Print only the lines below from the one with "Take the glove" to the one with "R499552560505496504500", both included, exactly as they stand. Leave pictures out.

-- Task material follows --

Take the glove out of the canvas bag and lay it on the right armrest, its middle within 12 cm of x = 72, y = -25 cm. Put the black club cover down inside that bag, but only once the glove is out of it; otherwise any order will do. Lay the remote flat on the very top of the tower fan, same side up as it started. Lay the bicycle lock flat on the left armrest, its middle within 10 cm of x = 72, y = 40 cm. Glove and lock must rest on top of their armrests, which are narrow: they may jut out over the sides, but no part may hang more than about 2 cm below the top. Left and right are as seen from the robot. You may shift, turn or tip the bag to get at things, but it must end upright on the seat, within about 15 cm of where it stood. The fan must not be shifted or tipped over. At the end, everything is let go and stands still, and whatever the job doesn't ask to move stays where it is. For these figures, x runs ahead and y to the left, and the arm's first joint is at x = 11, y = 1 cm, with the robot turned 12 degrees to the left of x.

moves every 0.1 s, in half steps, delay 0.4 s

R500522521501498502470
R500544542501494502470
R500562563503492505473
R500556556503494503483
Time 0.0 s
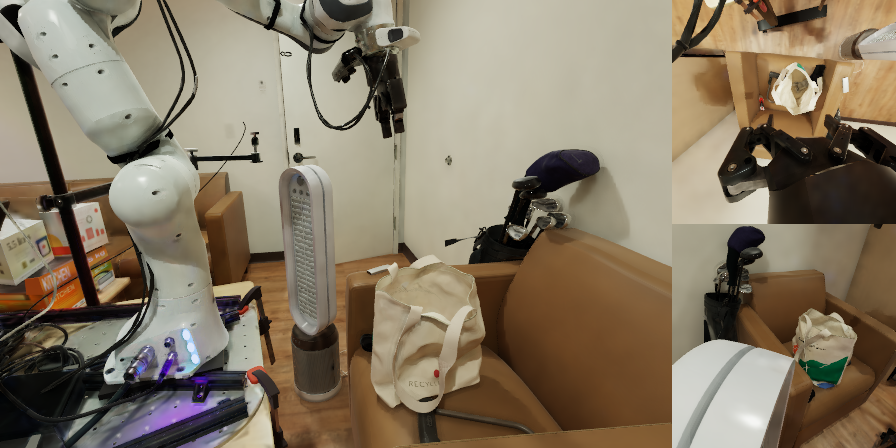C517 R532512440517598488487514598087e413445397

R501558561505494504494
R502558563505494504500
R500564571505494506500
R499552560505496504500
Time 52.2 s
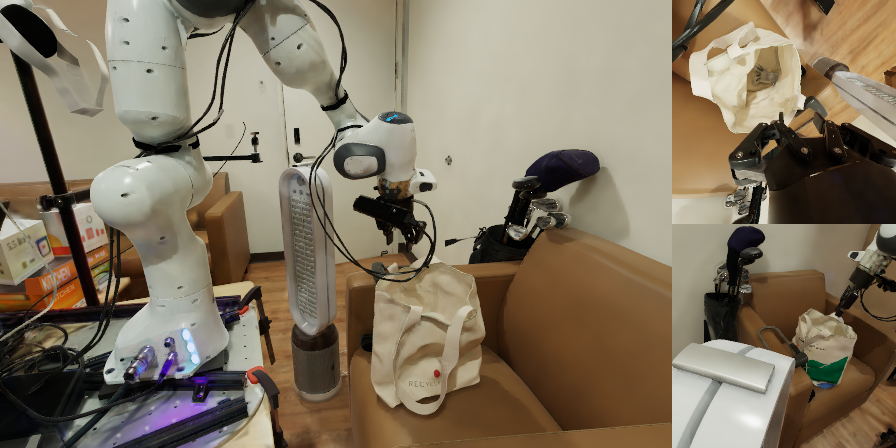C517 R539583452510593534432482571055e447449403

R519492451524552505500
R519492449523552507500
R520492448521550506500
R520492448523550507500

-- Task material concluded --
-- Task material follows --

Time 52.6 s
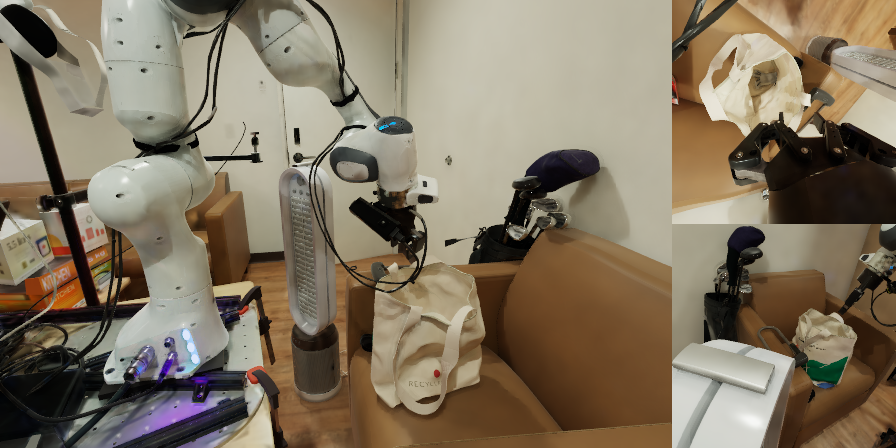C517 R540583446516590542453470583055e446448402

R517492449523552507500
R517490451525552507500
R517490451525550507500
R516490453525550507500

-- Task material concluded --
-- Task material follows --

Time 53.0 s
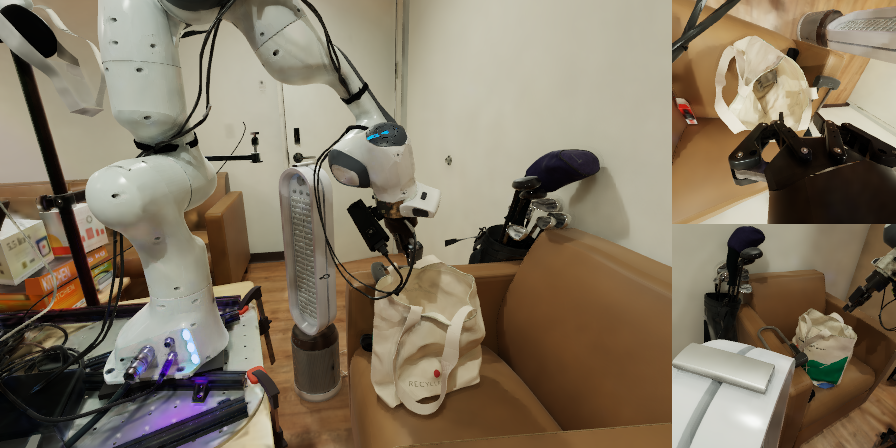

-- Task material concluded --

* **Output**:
Take the glove out of the canvas bag and lay it on the right armrest, its middle within 12 cm of x = 72, y = -25 cm. Put the black club cover down inside that bag, but only once the glove is out of it; otherwise any order will do. Lay the remote flat on the very top of the tower fan, same side up as it started. Lay the bicycle lock flat on the left armrest, its middle within 10 cm of x = 72, y = 40 cm. Glove and lock must rest on top of their armrests, which are narrow: they may jut out over the sides, but no part may hang more than about 2 cm below the top. Left and right are as seen from the robot. You may shift, turn or tip the bag to get at things, but it must end upright on the seat, within about 15 cm of where it stood. The fan must not be shifted or tipped over. At the end, everything is let go and stands still, and whatever the job doesn't ask to move stays where it is. For these figures, x runs ahead and y to the left, and the arm's first joint is at x = 11, y = 1 cm, with the robot turned 12 degrees to the left of x.

moves every 0.1 s, in half steps, delay 0.4 s

R500522521501498502470
R500544542501494502470
R500562563503492505473
R500556556503494503483
Time 0.0 s
C517 R532512440517598488487514598087e413445397

R501558561505494504494
R502558563505494504500
R500564571505494506500
R499552560505496504500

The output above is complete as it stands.